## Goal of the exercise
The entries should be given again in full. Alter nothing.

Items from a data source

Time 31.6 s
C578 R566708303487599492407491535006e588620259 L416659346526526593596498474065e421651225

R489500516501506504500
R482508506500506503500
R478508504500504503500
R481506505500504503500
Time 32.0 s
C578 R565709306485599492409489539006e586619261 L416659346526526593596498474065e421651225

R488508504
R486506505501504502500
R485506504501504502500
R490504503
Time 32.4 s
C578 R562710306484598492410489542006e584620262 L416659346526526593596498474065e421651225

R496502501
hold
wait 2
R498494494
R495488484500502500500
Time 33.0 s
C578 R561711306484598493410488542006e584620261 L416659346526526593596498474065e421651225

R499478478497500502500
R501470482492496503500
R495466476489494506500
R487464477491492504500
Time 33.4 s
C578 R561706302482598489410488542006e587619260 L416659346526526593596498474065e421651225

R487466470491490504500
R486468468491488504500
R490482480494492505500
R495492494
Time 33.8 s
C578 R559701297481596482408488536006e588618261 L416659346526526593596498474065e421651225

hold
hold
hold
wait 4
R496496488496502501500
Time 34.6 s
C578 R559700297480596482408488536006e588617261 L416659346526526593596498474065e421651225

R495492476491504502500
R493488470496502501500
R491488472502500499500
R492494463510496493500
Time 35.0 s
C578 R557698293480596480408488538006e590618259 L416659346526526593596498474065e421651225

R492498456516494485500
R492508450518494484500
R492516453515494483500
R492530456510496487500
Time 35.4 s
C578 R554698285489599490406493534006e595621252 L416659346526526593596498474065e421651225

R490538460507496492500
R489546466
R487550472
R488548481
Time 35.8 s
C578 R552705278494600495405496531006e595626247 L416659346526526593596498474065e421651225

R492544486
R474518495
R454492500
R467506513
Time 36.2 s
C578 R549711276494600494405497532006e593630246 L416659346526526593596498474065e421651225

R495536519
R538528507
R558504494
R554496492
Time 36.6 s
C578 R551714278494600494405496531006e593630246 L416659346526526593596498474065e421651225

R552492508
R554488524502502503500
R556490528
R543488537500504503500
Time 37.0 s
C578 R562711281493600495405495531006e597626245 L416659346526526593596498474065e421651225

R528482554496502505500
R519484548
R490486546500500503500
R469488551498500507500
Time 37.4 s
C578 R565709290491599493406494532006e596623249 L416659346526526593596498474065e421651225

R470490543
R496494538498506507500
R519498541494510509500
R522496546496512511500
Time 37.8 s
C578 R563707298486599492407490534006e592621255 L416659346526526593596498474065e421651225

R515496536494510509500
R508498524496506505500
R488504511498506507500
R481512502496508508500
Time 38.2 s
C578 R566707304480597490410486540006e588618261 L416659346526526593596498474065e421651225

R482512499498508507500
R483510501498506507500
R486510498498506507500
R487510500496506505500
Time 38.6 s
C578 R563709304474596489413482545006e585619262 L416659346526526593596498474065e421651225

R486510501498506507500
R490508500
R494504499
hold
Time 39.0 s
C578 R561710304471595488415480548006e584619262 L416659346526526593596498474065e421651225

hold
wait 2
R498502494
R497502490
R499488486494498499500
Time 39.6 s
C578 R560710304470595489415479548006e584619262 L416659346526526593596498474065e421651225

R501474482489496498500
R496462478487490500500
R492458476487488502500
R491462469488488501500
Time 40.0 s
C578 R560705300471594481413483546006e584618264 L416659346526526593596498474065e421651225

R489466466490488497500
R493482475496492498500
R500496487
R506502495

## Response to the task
Time 31.6 s
C578 R566708303487599492407491535006e588620259 L416659346526526593596498474065e421651225

R489500516501506504500
R482508506500506503500
R478508504500504503500
R481506505500504503500
Time 32.0 s
C578 R565709306485599492409489539006e586619261 L416659346526526593596498474065e421651225

R488508504
R486506505501504502500
R485506504501504502500
R490504503
Time 32.4 s
C578 R562710306484598492410489542006e584620262 L416659346526526593596498474065e421651225

R496502501
hold
wait 2
R498494494
R495488484500502500500
Time 33.0 s
C578 R561711306484598493410488542006e584620261 L416659346526526593596498474065e421651225

R499478478497500502500
R501470482492496503500
R495466476489494506500
R487464477491492504500
Time 33.4 s
C578 R561706302482598489410488542006e587619260 L416659346526526593596498474065e421651225

R487466470491490504500
R486468468491488504500
R490482480494492505500
R495492494
Time 33.8 s
C578 R559701297481596482408488536006e588618261 L416659346526526593596498474065e421651225

hold
hold
hold
wait 4
R496496488496502501500
Time 34.6 s
C578 R559700297480596482408488536006e588617261 L416659346526526593596498474065e421651225

R495492476491504502500
R493488470496502501500
R491488472502500499500
R492494463510496493500
Time 35.0 s
C578 R557698293480596480408488538006e590618259 L416659346526526593596498474065e421651225

R492498456516494485500
R492508450518494484500
R492516453515494483500
R492530456510496487500
Time 35.4 s
C578 R554698285489599490406493534006e595621252 L416659346526526593596498474065e421651225

R490538460507496492500
R489546466
R487550472
R488548481
Time 35.8 s
C578 R552705278494600495405496531006e595626247 L416659346526526593596498474065e421651225

R492544486
R474518495
R454492500
R467506513
Time 36.2 s
C578 R549711276494600494405497532006e593630246 L416659346526526593596498474065e421651225

R495536519
R538528507
R558504494
R554496492
Time 36.6 s
C578 R551714278494600494405496531006e593630246 L416659346526526593596498474065e421651225

R552492508
R554488524502502503500
R556490528
R543488537500504503500
Time 37.0 s
C578 R562711281493600495405495531006e597626245 L416659346526526593596498474065e421651225

R528482554496502505500
R519484548
R490486546500500503500
R469488551498500507500
Time 37.4 s
C578 R565709290491599493406494532006e596623249 L416659346526526593596498474065e421651225

R470490543
R496494538498506507500
R519498541494510509500
R522496546496512511500
Time 37.8 s
C578 R563707298486599492407490534006e592621255 L416659346526526593596498474065e421651225

R515496536494510509500
R508498524496506505500
R488504511498506507500
R481512502496508508500
Time 38.2 s
C578 R566707304480597490410486540006e588618261 L416659346526526593596498474065e421651225

R482512499498508507500
R483510501498506507500
R486510498498506507500
R487510500496506505500
Time 38.6 s
C578 R563709304474596489413482545006e585619262 L416659346526526593596498474065e421651225

R486510501498506507500
R490508500
R494504499
hold
Time 39.0 s
C578 R561710304471595488415480548006e584619262 L416659346526526593596498474065e421651225

hold
wait 2
R498502494
R497502490
R499488486494498499500
Time 39.6 s
C578 R560710304470595489415479548006e584619262 L416659346526526593596498474065e421651225

R501474482489496498500
R496462478487490500500
R492458476487488502500
R491462469488488501500
Time 40.0 s
C578 R560705300471594481413483546006e584618264 L416659346526526593596498474065e421651225

R489466466490488497500
R493482475496492498500
R500496487
R506502495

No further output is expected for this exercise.